This woman could fascinate me by just giving a lecture on after dinner mints.
@AhemLd4 жыл бұрын
Oh! Oh! Don't even get me STARTED on dinner mints, are you kidding me?!?!
@bakermario73393 жыл бұрын
You all probably dont care but does anybody know a tool to get back into an instagram account? I somehow lost the account password. I appreciate any tips you can offer me.
@eugenejavion86863 жыл бұрын
@Baker Mario Instablaster ;)
@CanadianMonarchist Жыл бұрын
She definitely has “It.”
@ameliaannhouck2670 Жыл бұрын
PAGLIA IS ONE OF OUR GREAT THINKERS BUT NOT APPRECIATED AS SHE SHOULD BE AND HER WORK !
@blondthought517510 жыл бұрын
This little woman fascinates me. I could listen to her day and night quite contentedly, never feeling the need or even the remotest inclination to utter one syllable. I mean, what would be the point?
@mu99ins12 жыл бұрын
The late '80's. I was tragically resigned to the ultimate victory of the neo-Victorian, politically correct, Feminist's Movt,, and then I channel surfed upon Camille on the Dick Cavett Show, I think.

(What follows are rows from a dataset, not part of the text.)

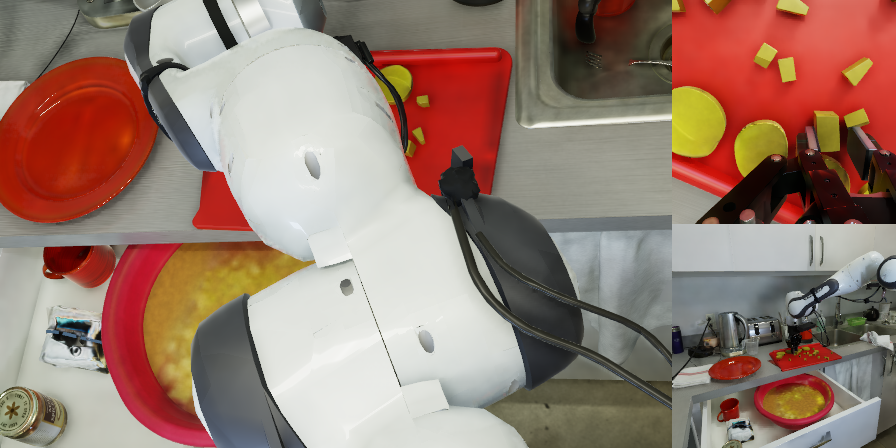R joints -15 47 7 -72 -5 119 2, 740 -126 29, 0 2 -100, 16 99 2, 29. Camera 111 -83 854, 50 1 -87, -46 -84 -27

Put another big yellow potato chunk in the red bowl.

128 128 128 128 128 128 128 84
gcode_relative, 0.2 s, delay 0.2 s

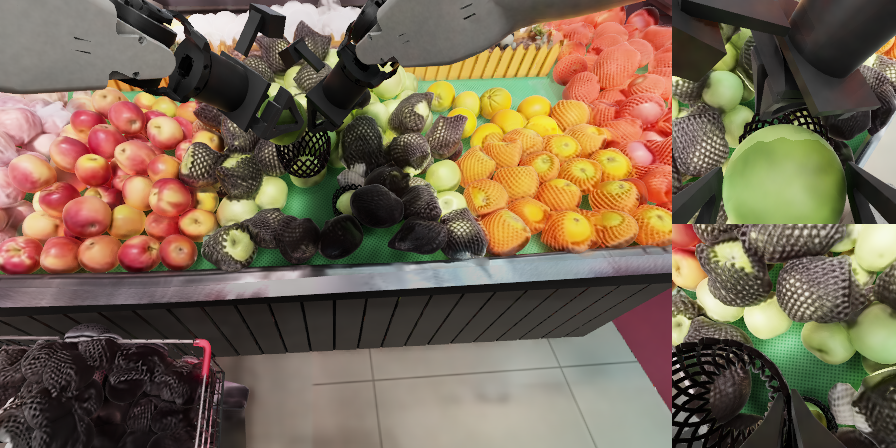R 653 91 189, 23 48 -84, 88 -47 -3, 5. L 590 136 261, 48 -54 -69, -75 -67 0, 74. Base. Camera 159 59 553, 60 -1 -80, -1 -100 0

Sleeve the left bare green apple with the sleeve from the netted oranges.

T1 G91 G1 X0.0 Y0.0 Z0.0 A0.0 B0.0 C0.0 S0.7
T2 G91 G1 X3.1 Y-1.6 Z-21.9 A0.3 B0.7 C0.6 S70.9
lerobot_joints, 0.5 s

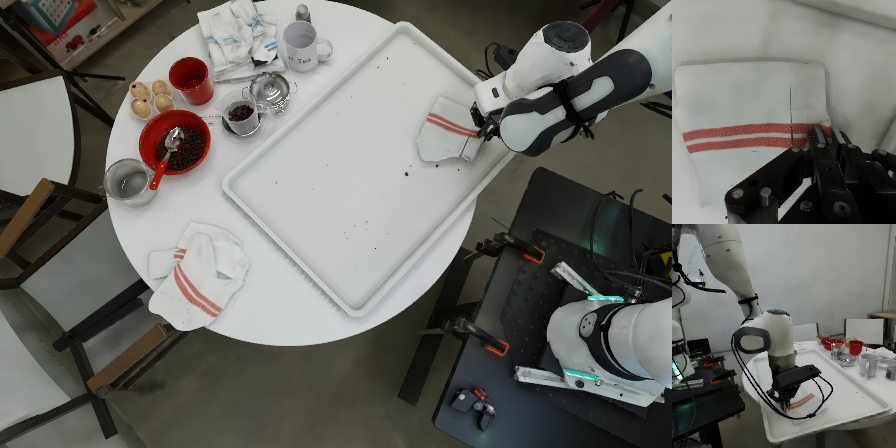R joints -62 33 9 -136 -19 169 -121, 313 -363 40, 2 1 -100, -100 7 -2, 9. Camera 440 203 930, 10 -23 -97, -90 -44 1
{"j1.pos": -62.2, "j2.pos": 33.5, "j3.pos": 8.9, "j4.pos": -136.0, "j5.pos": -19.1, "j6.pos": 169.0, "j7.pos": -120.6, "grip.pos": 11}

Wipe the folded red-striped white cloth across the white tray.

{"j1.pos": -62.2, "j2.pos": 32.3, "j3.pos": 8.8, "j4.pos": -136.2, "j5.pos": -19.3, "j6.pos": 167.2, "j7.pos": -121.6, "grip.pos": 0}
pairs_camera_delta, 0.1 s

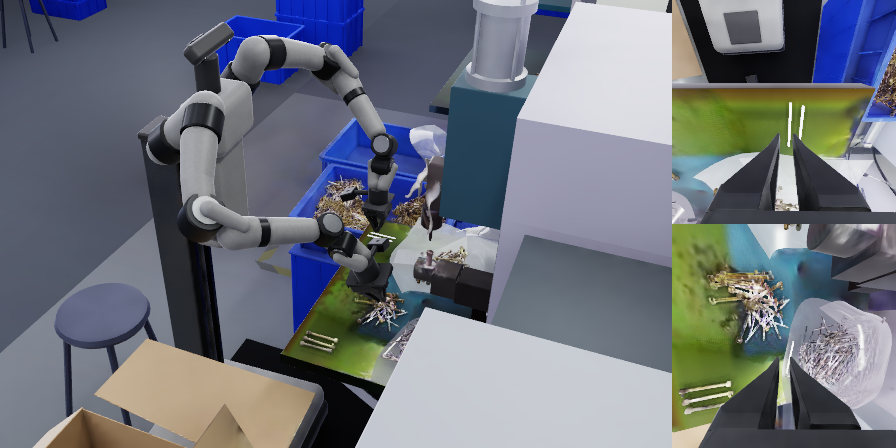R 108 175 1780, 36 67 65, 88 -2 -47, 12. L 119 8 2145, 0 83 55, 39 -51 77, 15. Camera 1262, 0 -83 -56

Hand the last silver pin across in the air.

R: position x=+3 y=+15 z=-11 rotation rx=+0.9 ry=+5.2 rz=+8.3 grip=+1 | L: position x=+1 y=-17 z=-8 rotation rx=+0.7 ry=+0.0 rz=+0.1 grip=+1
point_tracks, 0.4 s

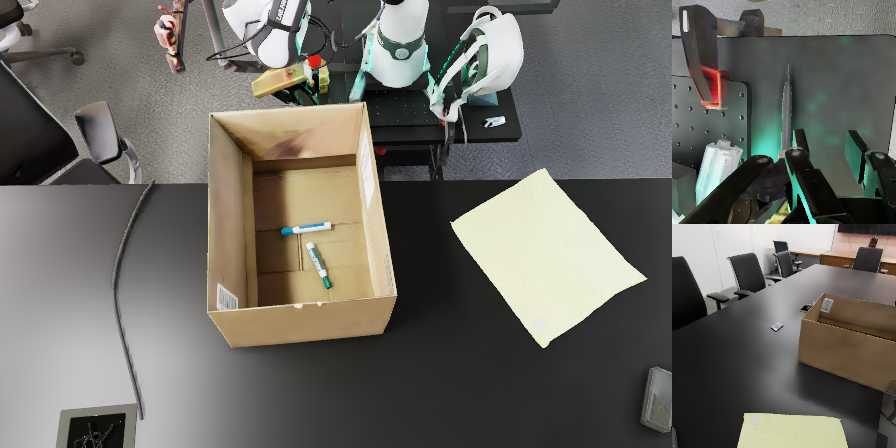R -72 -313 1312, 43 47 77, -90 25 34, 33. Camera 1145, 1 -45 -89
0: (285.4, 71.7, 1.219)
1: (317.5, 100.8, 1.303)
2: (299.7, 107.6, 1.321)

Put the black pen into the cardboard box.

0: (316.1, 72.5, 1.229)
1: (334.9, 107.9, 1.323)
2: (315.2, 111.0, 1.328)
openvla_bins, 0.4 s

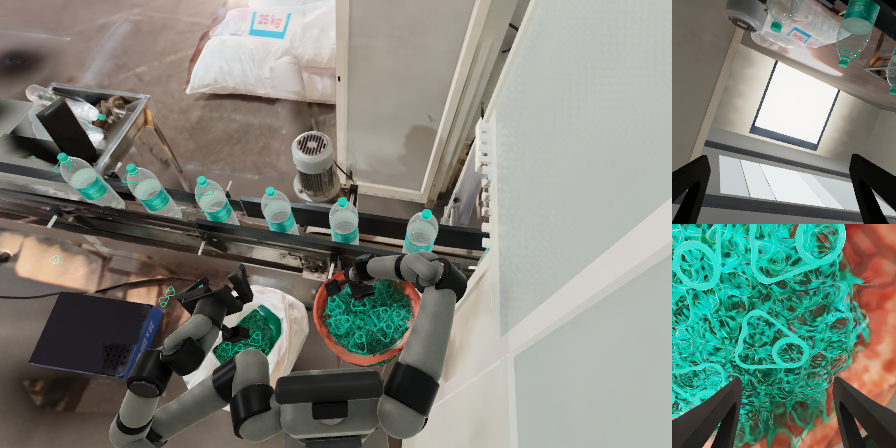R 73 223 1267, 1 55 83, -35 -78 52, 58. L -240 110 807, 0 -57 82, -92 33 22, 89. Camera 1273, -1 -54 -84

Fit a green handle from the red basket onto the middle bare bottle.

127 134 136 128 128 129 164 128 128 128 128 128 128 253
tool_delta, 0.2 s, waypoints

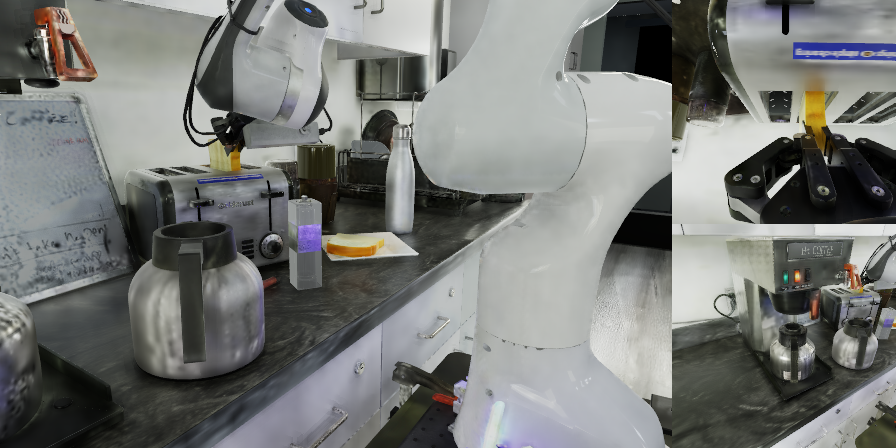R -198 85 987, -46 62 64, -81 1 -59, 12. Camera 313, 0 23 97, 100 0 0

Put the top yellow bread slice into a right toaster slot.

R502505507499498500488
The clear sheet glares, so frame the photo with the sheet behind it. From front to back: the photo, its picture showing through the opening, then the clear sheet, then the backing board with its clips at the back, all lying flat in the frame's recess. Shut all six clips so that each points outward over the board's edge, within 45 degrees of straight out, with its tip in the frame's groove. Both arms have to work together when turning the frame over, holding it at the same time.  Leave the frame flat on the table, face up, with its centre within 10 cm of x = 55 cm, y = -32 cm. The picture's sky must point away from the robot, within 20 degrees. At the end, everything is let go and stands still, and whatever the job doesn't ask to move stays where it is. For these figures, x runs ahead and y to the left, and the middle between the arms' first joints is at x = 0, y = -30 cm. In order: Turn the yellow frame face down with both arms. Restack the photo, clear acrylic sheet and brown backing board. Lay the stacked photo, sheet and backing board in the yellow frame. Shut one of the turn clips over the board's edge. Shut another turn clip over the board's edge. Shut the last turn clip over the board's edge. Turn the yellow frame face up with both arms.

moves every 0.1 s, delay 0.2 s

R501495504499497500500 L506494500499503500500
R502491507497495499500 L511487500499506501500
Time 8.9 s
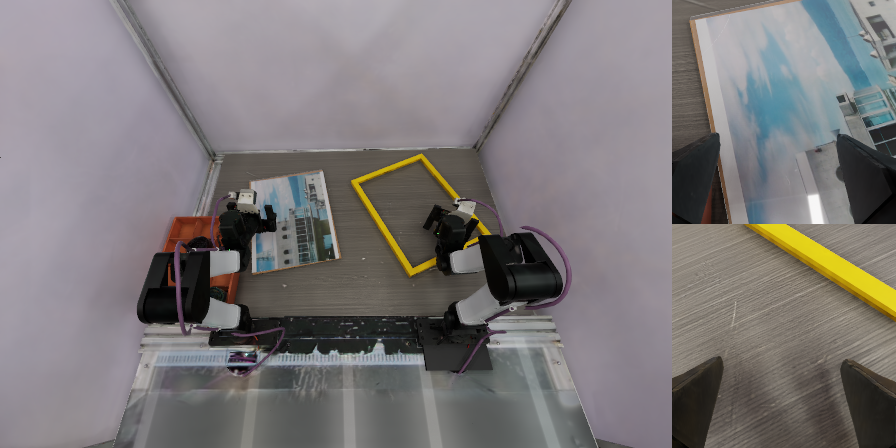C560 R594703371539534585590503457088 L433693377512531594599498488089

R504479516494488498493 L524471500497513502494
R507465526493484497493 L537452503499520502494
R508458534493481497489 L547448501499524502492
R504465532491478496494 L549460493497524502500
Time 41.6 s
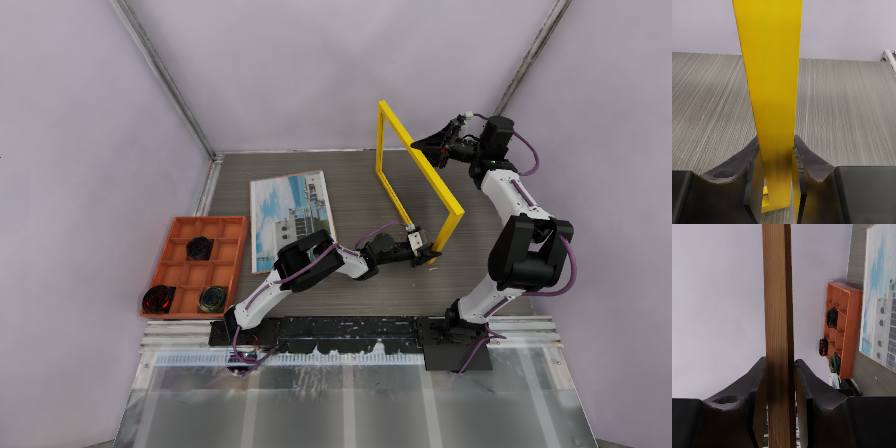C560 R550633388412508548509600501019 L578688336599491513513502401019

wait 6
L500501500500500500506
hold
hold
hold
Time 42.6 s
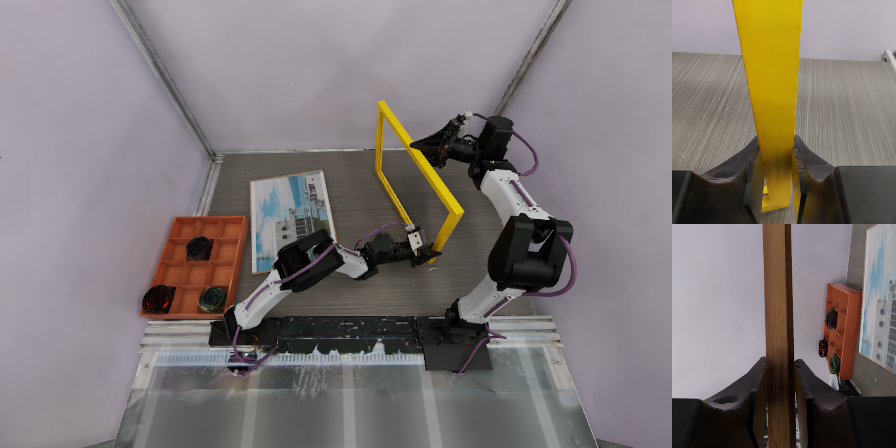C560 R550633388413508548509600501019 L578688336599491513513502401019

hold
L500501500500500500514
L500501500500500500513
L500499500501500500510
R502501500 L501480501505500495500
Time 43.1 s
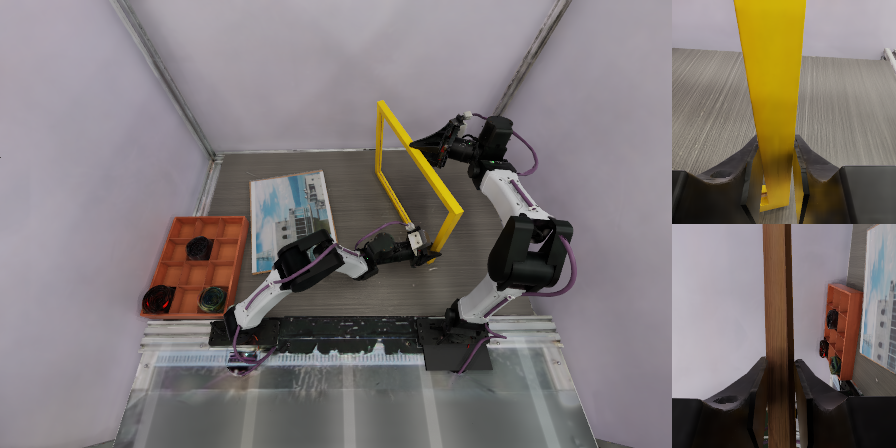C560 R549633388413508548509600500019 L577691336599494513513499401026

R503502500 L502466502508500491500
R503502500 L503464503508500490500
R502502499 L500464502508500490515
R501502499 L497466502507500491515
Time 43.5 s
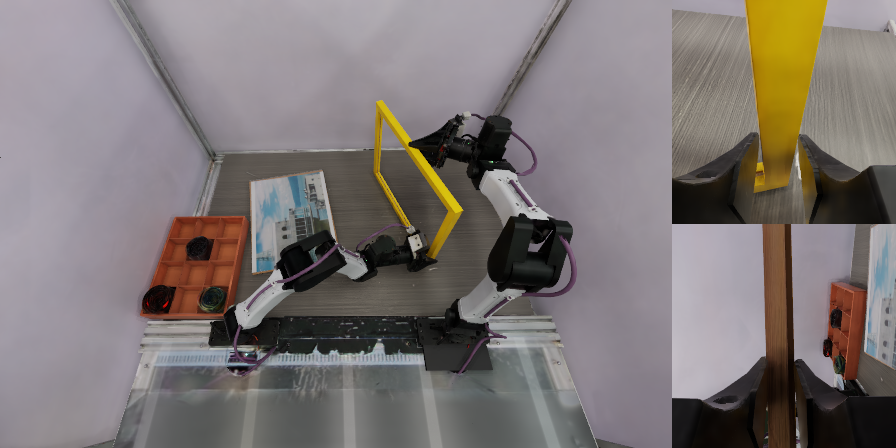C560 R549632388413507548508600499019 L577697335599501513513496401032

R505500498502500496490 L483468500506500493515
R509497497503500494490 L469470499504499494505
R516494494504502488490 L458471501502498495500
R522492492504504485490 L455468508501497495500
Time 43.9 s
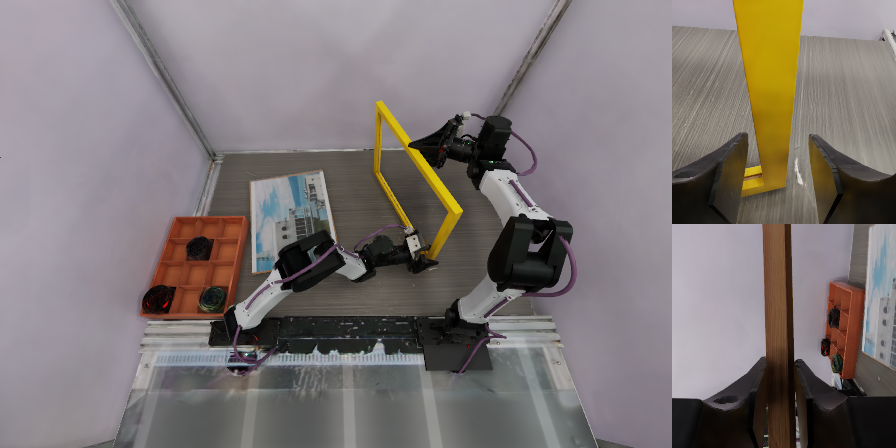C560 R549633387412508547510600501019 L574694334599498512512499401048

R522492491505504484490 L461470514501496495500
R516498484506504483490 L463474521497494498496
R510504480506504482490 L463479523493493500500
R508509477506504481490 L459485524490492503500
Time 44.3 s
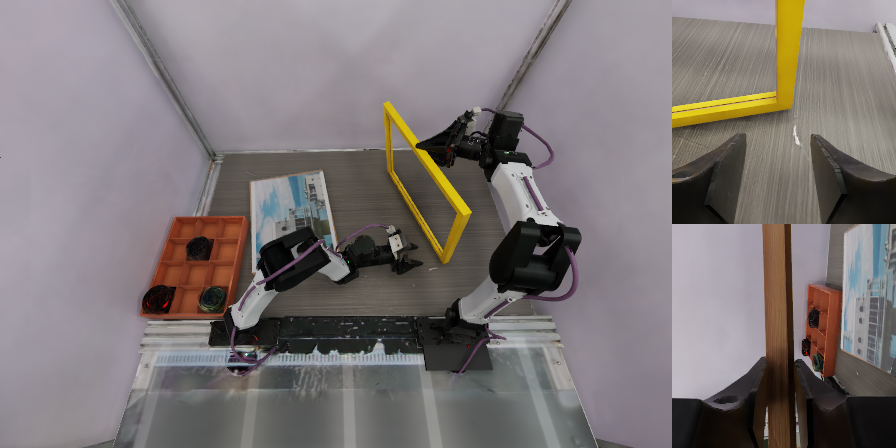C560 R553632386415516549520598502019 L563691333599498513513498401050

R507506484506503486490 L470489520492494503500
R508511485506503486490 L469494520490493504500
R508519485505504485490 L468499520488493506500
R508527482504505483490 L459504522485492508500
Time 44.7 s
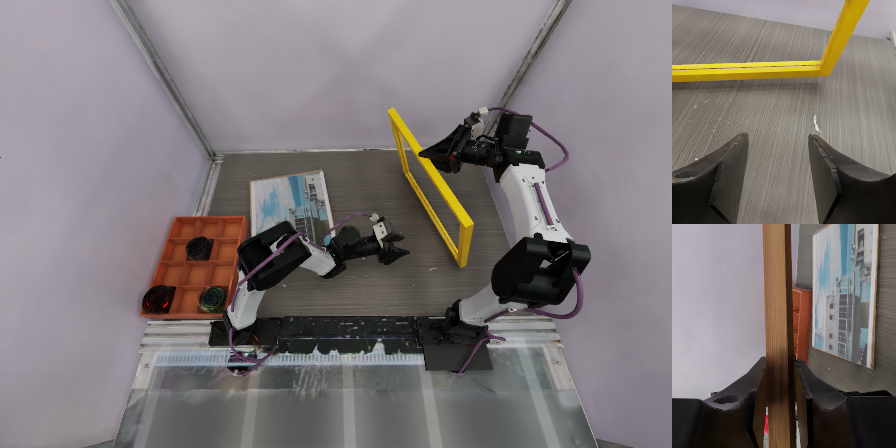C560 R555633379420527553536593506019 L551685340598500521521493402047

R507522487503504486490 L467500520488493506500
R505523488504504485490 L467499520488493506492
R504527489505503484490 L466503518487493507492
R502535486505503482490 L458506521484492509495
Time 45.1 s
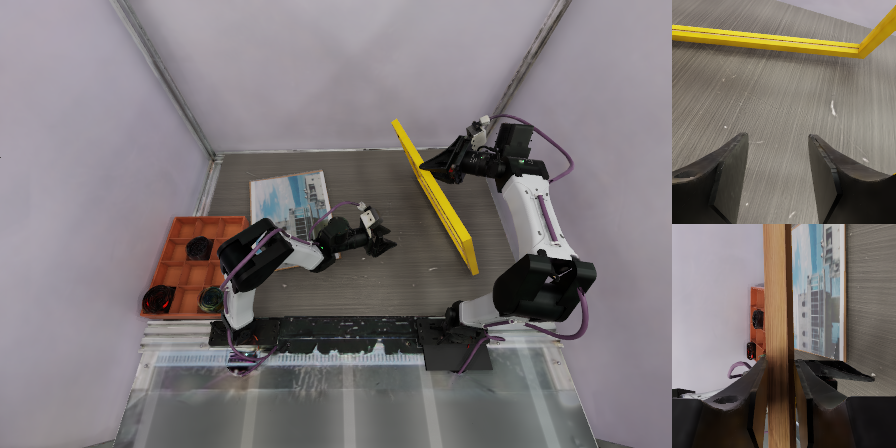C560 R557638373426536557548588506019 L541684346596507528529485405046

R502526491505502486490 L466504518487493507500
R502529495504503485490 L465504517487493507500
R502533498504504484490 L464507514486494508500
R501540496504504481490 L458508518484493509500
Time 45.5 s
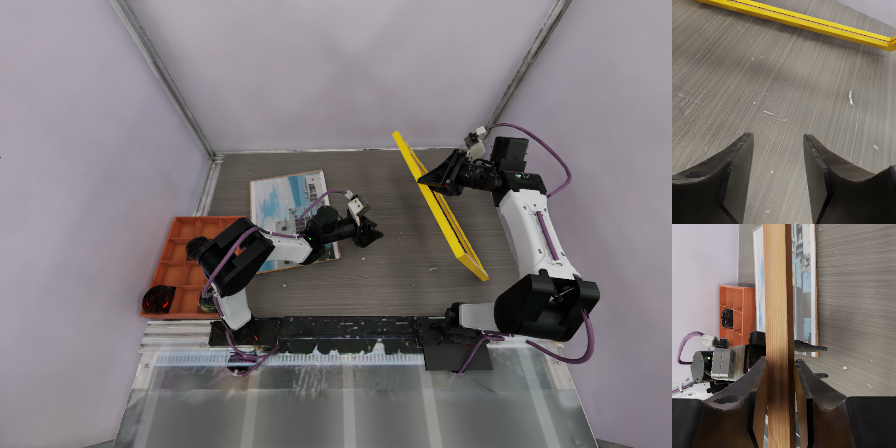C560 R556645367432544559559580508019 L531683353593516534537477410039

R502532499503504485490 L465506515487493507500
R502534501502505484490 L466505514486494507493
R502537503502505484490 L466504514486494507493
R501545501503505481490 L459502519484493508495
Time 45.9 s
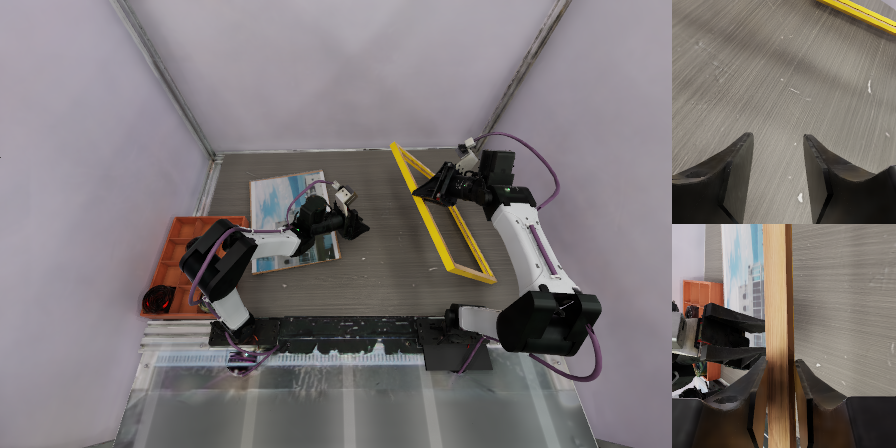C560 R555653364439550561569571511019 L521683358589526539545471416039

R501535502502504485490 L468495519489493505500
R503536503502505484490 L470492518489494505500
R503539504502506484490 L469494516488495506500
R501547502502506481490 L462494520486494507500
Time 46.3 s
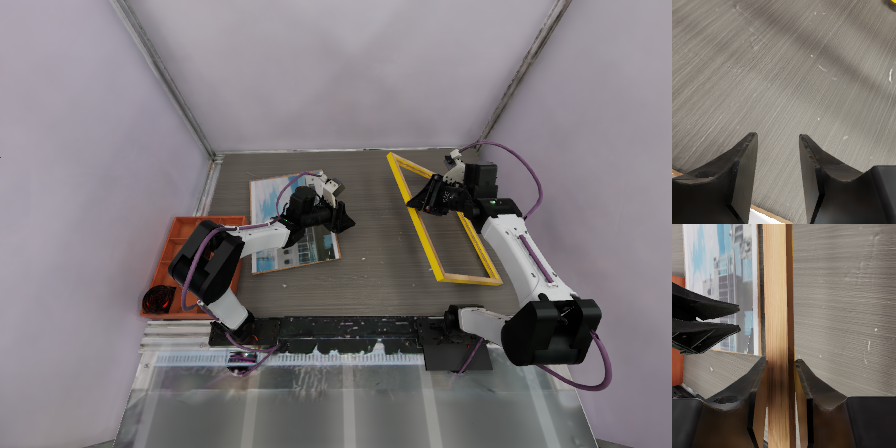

How refreshing it was to hear a super articulate lady speak about the freedom so hard fought for by women and men before the prudes gained dominance in feminist movt. The idea is to flourish as an individual, not conform to a formula. We have a lot to thank Camille for.
@johnnyforjohnny12 жыл бұрын
Welcome back, Camille! Reading Paglia steeled me for grad school (English) and helped me to hold on to the priority of art in the "arts," over and against sneering, reductive theory. Her passion is evident here. So many academics fancy themselves removed from humanity. Paglia's always been about the muck and the mire. I especially like her unpacking of Hitchcock's ambivalence towards women. So much more to explore than *hand-slap* "Bad patriarch! Bad!"
@luxyAAA10 жыл бұрын
She has a brilliant heart.
@Paglia44412 жыл бұрын
My favorite was Rear Window. Loved Paglia's study of The Birds.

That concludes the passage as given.